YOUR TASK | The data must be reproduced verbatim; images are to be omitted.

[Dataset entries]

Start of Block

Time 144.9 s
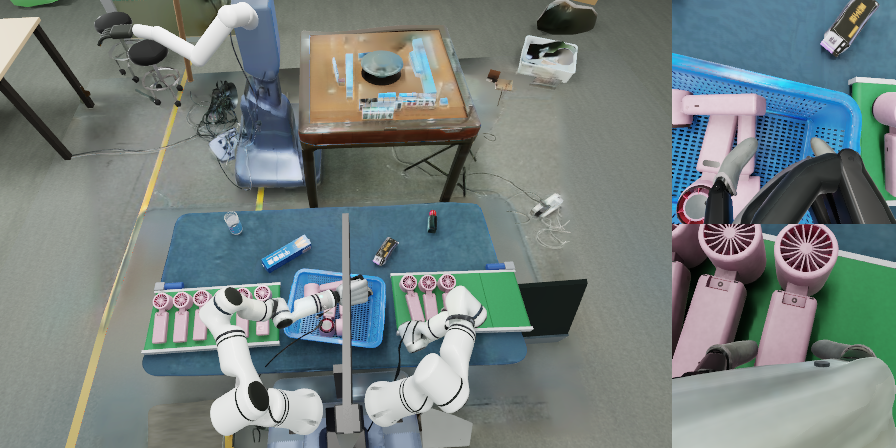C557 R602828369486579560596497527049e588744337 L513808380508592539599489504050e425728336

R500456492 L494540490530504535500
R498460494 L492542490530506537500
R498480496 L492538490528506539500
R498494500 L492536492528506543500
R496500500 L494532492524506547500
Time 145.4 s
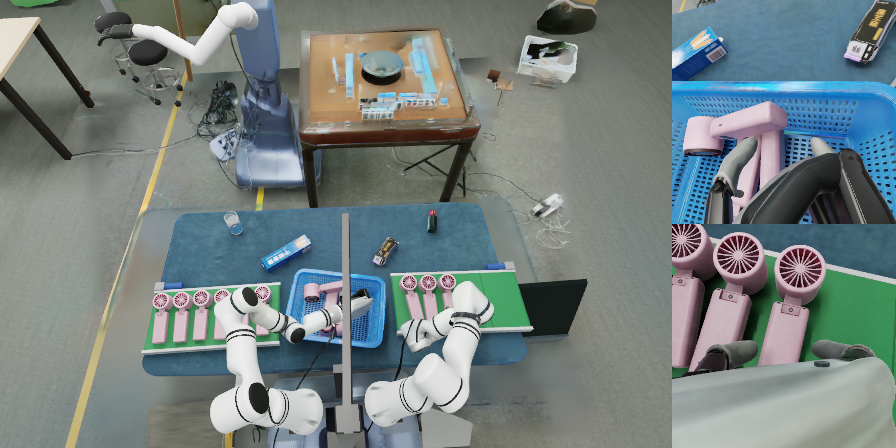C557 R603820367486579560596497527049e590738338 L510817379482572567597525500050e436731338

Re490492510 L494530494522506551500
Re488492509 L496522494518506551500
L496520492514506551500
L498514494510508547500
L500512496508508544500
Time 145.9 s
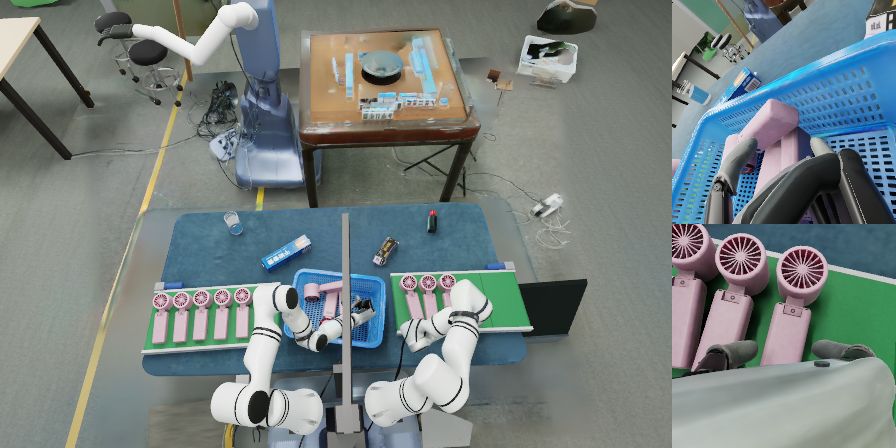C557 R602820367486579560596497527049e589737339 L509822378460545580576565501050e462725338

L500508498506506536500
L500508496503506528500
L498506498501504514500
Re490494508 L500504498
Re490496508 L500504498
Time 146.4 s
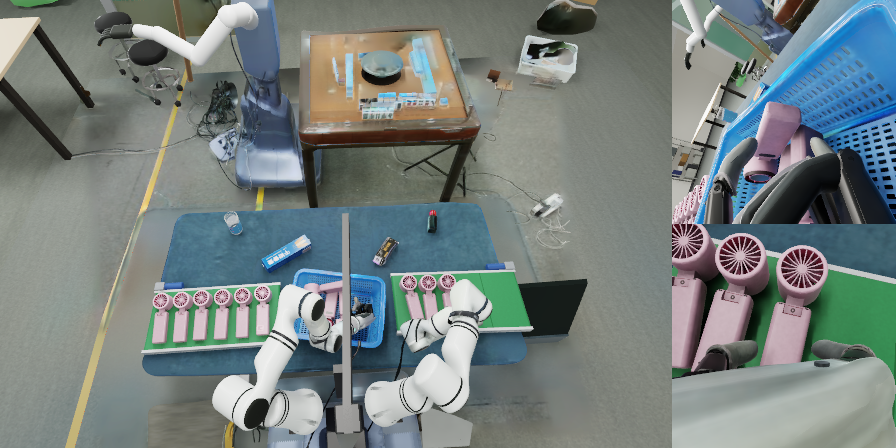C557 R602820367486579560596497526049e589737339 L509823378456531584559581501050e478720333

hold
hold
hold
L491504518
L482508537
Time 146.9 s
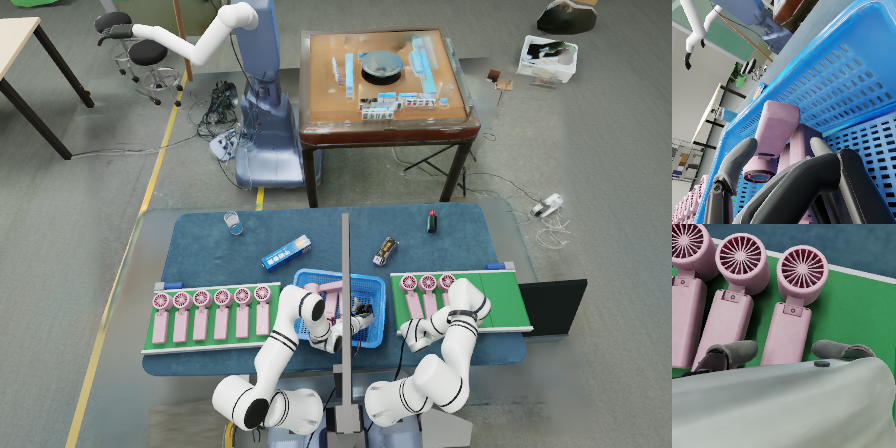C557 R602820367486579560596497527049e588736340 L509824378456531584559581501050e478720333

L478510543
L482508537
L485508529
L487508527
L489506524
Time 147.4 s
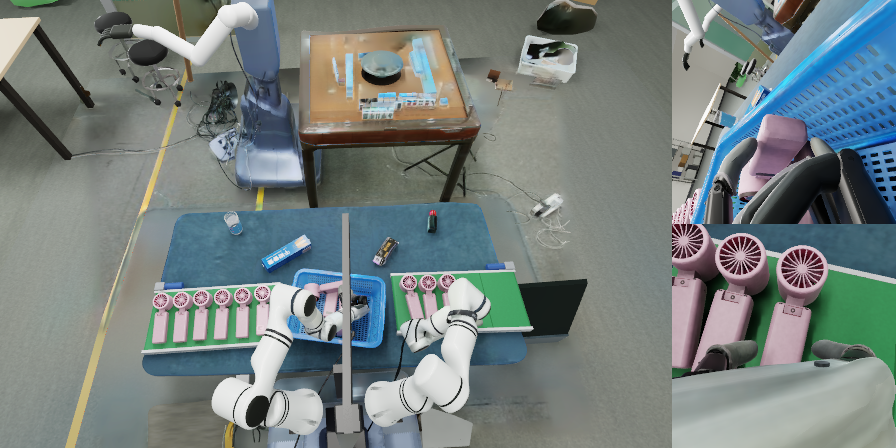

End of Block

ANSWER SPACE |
Time 144.9 s
C557 R602828369486579560596497527049e588744337 L513808380508592539599489504050e425728336

R500456492 L494540490530504535500
R498460494 L492542490530506537500
R498480496 L492538490528506539500
R498494500 L492536492528506543500
R496500500 L494532492524506547500
Time 145.4 s
C557 R603820367486579560596497527049e590738338 L510817379482572567597525500050e436731338

Re490492510 L494530494522506551500
Re488492509 L496522494518506551500
L496520492514506551500
L498514494510508547500
L500512496508508544500
Time 145.9 s
C557 R602820367486579560596497527049e589737339 L509822378460545580576565501050e462725338

L500508498506506536500
L500508496503506528500
L498506498501504514500
Re490494508 L500504498
Re490496508 L500504498
Time 146.4 s
C557 R602820367486579560596497526049e589737339 L509823378456531584559581501050e478720333

hold
hold
hold
L491504518
L482508537
Time 146.9 s
C557 R602820367486579560596497527049e588736340 L509824378456531584559581501050e478720333

L478510543
L482508537
L485508529
L487508527
L489506524
Time 147.4 s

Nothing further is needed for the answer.